The composition of the present invention can further comprise a variety of formulation excipients. Such excipients can be selected, for example, from preservatives (e.g., benzyl alcohol, benzalkonium chloride, and the like), buffering agents (acetate buffer, citrate buffer, phosphate buffer, and the like) antioxidants, colorant and odorant agents and other formulation components used in the art of formulation.

Gas propellants are used to generate and administer the foamable composition as foam. Examples of suitable gas propellants include volatile hydrocarbons such as butane, propane, isobutane or mixtures thereof, and fluorocarbon gases. The amount of the compressed propellant or liquefied gas is adapted to provide foam collapse within about 30 minutes to about 3 hours after administration of the foam into the ear canal of a subject. Alternatively, the amount of the compressed propellant or liquefied gas is adapted to provide foam collapse within about 30 minutes to about 1 hour after administration of the foam into the ear canal of a subject.

The term “foam collapse” denotes the kinetics of foam coarsening and destruction resulting from the rupture of bubbles or from gas transfer from small to large bubbles and bubble coalescence occurring within the ear of a subject.
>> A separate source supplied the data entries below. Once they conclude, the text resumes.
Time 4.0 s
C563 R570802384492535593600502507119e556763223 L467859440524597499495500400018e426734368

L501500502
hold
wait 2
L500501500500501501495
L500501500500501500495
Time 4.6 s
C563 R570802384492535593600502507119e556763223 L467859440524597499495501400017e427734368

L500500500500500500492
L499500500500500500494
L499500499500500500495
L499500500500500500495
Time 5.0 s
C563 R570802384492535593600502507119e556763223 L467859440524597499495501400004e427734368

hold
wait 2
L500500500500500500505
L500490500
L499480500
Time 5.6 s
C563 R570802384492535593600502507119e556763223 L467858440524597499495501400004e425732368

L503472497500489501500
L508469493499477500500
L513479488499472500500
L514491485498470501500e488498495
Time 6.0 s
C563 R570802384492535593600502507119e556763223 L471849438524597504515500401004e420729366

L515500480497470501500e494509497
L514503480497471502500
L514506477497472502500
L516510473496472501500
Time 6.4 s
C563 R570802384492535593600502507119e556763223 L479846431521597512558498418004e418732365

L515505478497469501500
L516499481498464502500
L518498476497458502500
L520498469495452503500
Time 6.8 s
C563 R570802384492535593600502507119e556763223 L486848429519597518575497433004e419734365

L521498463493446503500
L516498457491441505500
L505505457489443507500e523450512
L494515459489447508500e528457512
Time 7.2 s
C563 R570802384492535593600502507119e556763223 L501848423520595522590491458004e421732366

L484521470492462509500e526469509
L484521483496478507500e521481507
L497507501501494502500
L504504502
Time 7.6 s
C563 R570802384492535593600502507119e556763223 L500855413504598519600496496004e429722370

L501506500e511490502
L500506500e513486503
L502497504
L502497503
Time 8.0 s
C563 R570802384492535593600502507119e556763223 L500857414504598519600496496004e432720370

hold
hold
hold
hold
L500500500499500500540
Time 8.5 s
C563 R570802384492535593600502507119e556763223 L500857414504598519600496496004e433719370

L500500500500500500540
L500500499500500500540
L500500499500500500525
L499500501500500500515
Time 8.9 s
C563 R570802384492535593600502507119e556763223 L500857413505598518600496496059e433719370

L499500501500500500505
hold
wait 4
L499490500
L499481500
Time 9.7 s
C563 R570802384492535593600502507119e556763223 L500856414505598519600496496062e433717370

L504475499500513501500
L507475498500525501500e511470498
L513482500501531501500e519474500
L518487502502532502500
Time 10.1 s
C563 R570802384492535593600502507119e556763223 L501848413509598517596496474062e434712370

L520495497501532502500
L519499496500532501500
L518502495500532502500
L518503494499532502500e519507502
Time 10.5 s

The present invention further provides a method for preparing a foamable pharmaceutical composition, the method comprising the following steps:

• • (a) preparing an aqueous solution comprising water, a stabilizing agent, and optionally a polar co-solvent;
  • (b) preparing an organic solution comprising a surfactant and a foaming agent;
  • (c) combining the organic solution of step (b) with the aqueous solution of step (a) to obtain a water blend;
  • (d) admixing a quinolone with the water blend of step (c), optionally admixing a preservative and a buffering agent to prepare an antibiotic solution;
  • (e) dissolving a steroidal anti-inflammatory agent in a polar co-solvent to prepare a steroid solution;
  • (f) admixing the antibiotic solution of step (d) with the steroid solution of step (e) to prepare an antibiotic-steroid composition.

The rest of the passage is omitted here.